7-We believe the Department should issue regulations concerning accessible free-standing equipment since this equipment is so prevalent and can be a major barrier. From the design and users perspective, it often doesn't matter if equipment is fixed or not.

8-Option 1 provides the greatest flexibility. We believe that the obligation should be for stadium style lecture halls and other assembly areas, in addition to movie theaters.

11-We support Option 1. This is a basic life-safety issue. What's considered safe and accessible under new construction should be considered as a barrier removal obligations.
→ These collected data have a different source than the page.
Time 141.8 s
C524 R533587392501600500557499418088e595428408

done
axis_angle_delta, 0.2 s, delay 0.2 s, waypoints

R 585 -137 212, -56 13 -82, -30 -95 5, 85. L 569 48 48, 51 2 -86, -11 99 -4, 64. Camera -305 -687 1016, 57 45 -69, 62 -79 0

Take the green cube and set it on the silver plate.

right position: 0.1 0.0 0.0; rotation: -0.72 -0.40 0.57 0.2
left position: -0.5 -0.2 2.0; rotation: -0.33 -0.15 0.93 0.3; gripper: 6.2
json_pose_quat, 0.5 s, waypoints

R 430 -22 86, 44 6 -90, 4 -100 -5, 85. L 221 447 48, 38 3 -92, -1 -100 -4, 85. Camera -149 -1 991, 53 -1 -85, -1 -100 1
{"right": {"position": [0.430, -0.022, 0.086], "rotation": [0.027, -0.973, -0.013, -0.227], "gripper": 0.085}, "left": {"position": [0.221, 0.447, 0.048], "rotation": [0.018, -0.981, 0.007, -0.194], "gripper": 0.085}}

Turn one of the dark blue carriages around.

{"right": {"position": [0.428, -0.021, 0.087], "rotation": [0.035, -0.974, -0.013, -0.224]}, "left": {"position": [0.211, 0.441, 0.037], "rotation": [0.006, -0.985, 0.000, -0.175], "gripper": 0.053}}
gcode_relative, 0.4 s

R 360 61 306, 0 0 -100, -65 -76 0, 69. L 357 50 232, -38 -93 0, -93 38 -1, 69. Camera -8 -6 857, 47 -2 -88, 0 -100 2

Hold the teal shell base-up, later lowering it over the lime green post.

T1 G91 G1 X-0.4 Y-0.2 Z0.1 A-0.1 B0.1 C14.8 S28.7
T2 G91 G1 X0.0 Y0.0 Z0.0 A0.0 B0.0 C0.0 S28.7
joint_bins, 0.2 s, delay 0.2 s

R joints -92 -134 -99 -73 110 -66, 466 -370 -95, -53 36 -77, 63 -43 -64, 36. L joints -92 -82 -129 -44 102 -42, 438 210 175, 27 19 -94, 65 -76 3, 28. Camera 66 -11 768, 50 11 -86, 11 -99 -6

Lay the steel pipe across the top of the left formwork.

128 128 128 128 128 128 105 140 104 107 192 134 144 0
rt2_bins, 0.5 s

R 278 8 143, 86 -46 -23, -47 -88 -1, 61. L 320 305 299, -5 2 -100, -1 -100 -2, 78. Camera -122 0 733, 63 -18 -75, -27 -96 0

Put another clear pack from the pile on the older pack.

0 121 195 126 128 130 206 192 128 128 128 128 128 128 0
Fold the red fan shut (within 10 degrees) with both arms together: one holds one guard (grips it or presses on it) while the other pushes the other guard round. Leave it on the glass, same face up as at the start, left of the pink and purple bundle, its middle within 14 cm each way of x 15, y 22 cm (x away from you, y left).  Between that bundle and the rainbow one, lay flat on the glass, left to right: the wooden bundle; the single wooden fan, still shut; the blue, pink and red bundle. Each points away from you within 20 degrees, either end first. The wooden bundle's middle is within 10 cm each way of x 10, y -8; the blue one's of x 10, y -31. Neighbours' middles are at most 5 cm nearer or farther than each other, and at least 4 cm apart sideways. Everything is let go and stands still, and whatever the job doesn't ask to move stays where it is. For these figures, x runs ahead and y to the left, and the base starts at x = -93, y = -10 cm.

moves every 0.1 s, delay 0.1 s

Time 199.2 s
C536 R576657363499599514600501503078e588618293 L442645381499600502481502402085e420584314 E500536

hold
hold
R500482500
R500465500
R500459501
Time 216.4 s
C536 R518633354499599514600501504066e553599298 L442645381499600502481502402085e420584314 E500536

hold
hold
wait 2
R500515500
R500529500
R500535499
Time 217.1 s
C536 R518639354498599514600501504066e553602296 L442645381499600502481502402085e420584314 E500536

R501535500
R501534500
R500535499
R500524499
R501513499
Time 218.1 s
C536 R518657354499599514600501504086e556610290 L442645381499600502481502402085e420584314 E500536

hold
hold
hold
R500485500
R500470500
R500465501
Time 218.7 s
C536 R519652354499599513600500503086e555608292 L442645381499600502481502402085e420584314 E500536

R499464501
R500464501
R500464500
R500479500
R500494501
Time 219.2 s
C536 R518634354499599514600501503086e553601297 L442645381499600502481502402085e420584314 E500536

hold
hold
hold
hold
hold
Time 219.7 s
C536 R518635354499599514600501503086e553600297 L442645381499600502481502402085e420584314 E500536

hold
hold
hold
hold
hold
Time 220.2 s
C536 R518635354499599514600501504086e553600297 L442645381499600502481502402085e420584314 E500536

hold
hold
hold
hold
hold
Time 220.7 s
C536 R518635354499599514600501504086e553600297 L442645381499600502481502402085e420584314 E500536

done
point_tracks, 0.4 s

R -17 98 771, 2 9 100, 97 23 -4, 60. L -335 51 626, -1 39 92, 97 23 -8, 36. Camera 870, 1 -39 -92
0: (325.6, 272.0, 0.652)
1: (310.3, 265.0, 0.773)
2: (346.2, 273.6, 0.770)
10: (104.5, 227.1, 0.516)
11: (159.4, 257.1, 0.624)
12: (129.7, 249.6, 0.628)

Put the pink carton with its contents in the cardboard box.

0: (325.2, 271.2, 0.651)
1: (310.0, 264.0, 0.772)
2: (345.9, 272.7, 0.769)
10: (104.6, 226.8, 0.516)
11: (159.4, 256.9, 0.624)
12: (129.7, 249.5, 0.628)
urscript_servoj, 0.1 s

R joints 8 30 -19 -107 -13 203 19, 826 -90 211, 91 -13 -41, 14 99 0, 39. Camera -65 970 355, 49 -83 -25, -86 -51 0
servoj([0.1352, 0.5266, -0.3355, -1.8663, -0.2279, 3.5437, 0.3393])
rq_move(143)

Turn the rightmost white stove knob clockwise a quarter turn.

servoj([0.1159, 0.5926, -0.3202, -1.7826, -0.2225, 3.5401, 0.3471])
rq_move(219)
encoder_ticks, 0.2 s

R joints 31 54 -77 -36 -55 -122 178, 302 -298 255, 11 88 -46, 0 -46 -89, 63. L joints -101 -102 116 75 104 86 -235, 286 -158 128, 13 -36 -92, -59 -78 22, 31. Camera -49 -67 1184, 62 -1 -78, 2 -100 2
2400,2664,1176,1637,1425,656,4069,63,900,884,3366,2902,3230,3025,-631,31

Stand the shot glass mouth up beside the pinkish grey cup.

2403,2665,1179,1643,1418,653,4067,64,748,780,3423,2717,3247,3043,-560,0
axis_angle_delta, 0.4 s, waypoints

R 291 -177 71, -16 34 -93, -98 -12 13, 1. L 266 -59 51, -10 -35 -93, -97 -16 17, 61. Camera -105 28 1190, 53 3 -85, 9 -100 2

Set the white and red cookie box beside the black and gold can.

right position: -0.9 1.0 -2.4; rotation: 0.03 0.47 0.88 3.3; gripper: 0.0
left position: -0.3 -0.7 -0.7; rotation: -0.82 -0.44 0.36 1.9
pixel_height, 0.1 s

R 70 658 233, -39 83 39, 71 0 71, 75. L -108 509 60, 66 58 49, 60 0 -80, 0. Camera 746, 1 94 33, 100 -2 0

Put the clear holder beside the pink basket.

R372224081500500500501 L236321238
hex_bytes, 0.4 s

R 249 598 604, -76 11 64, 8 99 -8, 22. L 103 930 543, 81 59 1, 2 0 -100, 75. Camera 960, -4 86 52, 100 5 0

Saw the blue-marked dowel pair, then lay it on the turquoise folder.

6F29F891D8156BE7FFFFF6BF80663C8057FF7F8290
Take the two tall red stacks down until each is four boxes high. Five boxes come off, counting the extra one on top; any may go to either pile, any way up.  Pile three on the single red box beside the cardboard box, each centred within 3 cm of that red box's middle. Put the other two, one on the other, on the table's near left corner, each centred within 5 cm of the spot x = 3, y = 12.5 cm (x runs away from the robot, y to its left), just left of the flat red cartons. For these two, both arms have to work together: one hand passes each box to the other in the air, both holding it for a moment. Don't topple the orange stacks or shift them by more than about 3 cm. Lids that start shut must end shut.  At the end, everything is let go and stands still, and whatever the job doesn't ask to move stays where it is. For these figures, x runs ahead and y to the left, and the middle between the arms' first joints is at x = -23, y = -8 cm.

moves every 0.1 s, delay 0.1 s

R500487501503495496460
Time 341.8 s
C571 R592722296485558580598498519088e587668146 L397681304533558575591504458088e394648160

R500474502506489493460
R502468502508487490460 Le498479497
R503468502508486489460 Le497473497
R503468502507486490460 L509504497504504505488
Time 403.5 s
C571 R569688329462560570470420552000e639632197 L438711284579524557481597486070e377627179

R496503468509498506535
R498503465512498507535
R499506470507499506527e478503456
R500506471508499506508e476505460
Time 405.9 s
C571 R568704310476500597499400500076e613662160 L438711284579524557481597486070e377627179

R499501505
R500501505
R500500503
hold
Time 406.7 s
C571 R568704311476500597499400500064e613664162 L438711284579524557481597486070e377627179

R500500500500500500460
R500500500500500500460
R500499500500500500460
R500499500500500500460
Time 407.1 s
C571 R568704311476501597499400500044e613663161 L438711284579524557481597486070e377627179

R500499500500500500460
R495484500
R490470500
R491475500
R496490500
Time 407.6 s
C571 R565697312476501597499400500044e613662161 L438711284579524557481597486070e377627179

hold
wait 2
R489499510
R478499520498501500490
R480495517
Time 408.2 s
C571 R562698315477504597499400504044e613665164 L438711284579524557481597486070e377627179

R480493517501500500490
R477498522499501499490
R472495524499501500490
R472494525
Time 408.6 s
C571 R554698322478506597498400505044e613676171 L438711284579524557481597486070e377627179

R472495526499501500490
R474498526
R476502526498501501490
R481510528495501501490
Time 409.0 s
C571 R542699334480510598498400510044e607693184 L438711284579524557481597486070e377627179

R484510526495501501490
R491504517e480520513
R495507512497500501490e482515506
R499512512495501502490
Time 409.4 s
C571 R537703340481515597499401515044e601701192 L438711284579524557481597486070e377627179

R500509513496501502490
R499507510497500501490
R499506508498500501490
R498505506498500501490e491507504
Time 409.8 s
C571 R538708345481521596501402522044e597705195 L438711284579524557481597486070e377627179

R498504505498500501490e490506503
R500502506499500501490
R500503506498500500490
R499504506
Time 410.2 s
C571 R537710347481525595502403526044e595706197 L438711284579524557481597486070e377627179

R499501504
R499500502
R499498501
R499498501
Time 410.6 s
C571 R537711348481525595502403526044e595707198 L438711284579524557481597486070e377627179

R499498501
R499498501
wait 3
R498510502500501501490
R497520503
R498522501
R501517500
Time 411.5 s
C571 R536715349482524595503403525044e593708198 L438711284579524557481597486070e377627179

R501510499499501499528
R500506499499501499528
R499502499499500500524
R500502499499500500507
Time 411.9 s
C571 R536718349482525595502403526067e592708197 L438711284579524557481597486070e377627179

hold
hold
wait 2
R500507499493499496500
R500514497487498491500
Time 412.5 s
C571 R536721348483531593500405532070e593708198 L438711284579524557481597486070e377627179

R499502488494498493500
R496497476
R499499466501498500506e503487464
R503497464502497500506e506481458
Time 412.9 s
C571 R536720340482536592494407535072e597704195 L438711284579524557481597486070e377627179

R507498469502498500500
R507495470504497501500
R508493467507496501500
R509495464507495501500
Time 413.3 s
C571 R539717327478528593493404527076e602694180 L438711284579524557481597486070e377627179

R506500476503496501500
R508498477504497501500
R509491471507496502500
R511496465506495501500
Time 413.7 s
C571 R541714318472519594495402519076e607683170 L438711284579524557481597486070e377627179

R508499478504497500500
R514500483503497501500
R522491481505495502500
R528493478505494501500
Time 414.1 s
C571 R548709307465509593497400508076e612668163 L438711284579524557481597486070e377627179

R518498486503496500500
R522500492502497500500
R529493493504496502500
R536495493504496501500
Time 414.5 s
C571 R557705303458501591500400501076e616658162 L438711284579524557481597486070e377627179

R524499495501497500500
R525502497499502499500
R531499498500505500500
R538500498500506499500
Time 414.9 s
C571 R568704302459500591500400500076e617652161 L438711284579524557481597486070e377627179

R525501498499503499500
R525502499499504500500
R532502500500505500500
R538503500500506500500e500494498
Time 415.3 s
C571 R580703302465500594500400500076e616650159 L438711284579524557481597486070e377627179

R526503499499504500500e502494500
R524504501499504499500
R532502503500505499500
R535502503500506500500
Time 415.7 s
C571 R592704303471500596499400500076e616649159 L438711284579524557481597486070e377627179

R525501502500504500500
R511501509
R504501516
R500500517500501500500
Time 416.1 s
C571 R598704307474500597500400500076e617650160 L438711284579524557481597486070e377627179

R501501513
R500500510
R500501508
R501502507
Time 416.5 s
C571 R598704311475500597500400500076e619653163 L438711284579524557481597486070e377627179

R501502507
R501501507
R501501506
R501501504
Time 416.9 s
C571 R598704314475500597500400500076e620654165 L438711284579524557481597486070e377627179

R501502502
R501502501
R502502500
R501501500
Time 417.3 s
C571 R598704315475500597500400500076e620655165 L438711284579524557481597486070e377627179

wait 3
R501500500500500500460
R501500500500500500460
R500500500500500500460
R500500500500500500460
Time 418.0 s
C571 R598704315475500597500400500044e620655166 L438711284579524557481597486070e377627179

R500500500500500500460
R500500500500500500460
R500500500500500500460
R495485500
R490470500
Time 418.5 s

13-We believe there is an important benefit requiring two-way communication systems to have audible and visual signals. This issue impacts safety. From our experience it is commonplace in new construction and major alterations to have talking devices with a light that informs that help is on the way.

14-We do not have data but believe that this requirement will allow equal access to toilet facilities for men and women who need ambulatory stalls.

15-We believe that since there are fewer "banks" of phones with the increase in cell phones, it's best to require TTYs in more situations. TTYs are necessary to ensure telecommunications accessibility.

19-We believe that accessible guestrooms should provide equal or greater vanity counter space - this is a basic, equal access, equal opportunity issue. In fact a person with a disability is likely to have greater need for a place to put items close by than someone without a disability.
General Comments
We would like to see "safe harbor" status apply under Title II to program accessibility, under both Titles II and III to alterations and path of travel obligations as well as readily achievable barrier removal obligations under Title III. If a Title II entity conducted a self- evaluation, developed a transition plan and removed barriers by January 1995 as required under the Title II regulations, the entity should not be required to redo the process with new Standards. Same for alterations that were done under a legitamite standard.